Il est arrivé en Lituanie le 4 novembre 2020, après avoir été expulsé de l'université à Minsk. Il s'est fait tatouer le tampon d'entrée sur le territoire sur son bras. Comme la plupart des 51 000 Biélorusses arrivés dans ce pays depuis cinq ans, il n'a pas choisi ce déracinement. Même s'il parle lituanien, il est content de trouver des endroits où échanger en biélorusse. « Tous les trois-quatre mois, des espaces apparaissent où les Biélorusses peuvent se retrouver. Il y a un restaurant biélorusse, Karczma, un magasin de souvenirs biélorusses qui organisent aussi des rencontres, des événements », énumère-t-il.

Victoria Federova dirige l'ONG Legal Initiative.
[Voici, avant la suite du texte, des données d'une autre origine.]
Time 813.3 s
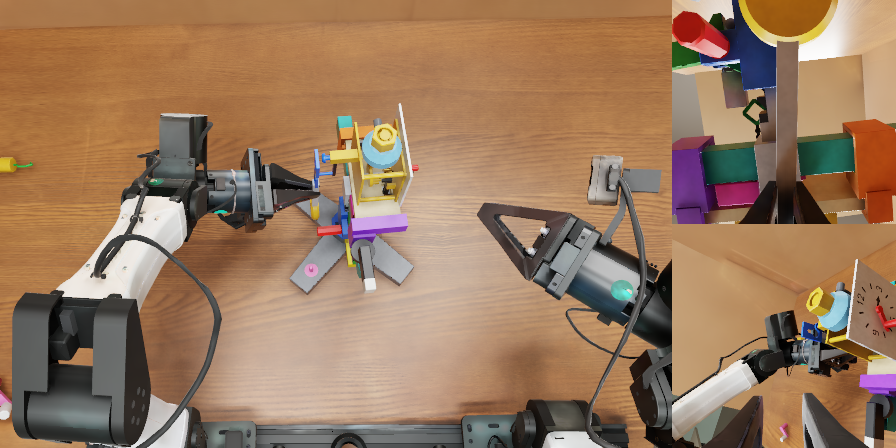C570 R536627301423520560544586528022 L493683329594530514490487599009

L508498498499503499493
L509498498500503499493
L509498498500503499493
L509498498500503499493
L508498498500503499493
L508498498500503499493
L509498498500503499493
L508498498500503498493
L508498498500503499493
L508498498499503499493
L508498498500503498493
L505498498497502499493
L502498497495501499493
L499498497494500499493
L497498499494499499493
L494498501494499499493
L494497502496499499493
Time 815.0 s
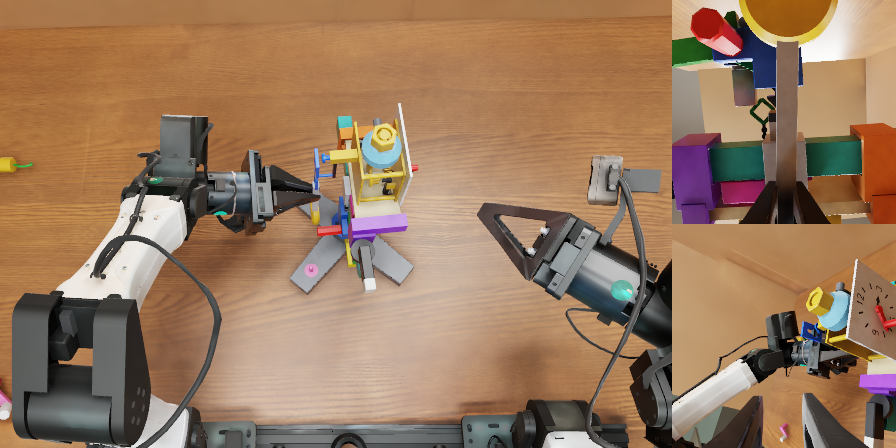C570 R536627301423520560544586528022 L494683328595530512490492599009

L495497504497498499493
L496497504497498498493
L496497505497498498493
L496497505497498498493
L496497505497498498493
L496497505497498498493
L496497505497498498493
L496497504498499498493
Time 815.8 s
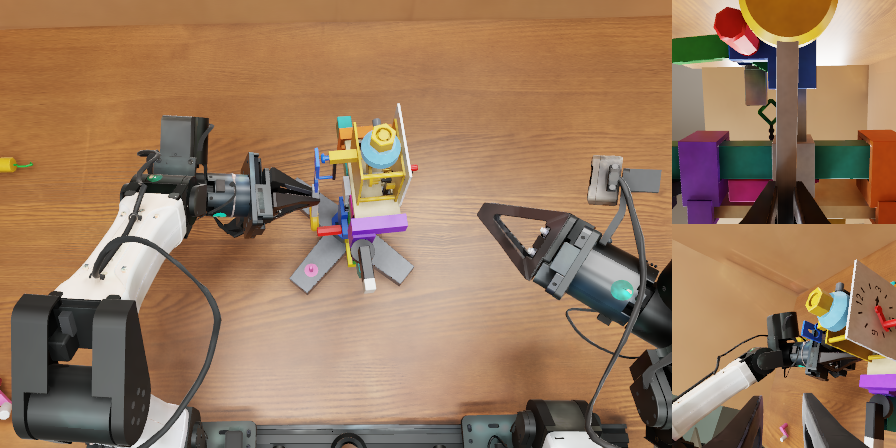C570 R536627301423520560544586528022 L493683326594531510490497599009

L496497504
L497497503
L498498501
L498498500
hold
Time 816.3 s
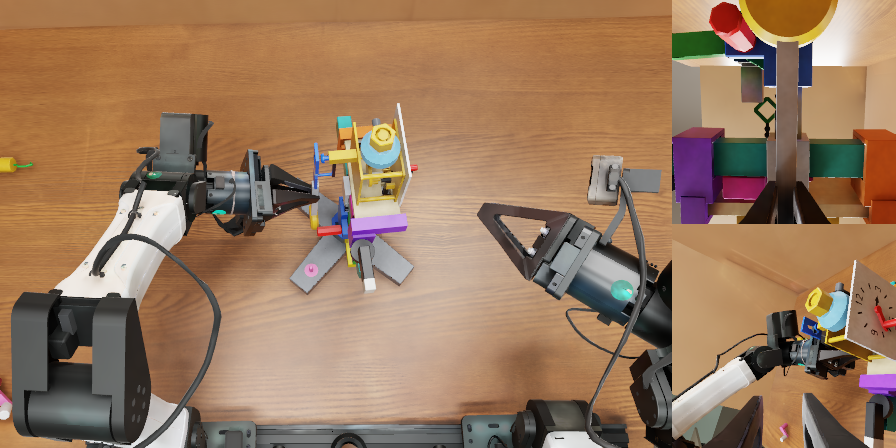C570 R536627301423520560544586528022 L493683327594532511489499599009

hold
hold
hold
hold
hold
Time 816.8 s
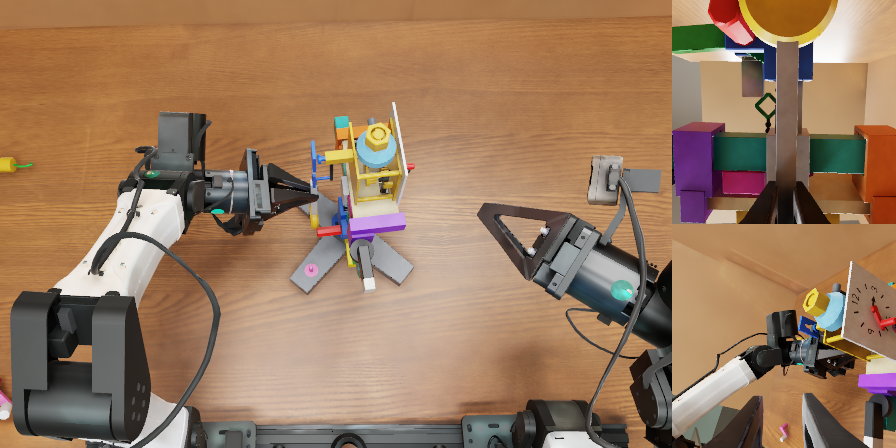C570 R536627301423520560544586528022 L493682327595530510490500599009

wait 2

Elle documente les cas de torture dans les prisons biélorusses et verse ces preuves aux enquêtes ouvertes contre le régime de Minsk en Lituanie. Le quotidien peut être parfois compliqué. « Nos pièces d'identité vont bientôt expirer et par exemple, on ne sait pas comment faire pour les renouveler. Désormais, c'est interdit de le faire dans les ambassades », regrette-t-elle.

Les services de renseignement lituaniens avertissent depuis quelques mois de la campagne active de recrutement du KGB biélorusse en Lituanie. « ​​​​​​​J'ai appris aujourd'hui que le comité biélorusse d'investigation avait ouvert des enquêtes criminelles contre des personnes qui avaient manifesté à l'étranger contre le régime. Ils peuvent nous juger par contumace et confisquer nos biens en Biélorussie », explique Victoria Federova, qui se méfie lorsqu'elle se rend à des manifestations. 

Le poète Tsikhan Czarnikiewicz a recréé l'union des écrivains biélorusses à Vilnius, après que l'association a été fermée du jour au lendemain durant l'été 2021. Pour lui, promouvoir la culture est un acte de résistance : « On organise ici des événements littéraires, des festivals et on essaye d'inviter des auteurs de Biélorussie. Il y a si peu d'occasions aujourd'hui en Biélorussie pour les écrivains, les musiciens, les acteurs. »

Quand on sort de Vilnius, les panneaux indiquent la direction de Minsk ou Grodno, deux grandes villes biélorusses toutes proches. Mais pour de nombreux émigrés, traverser la frontière signifierait être directement envoyé en prison.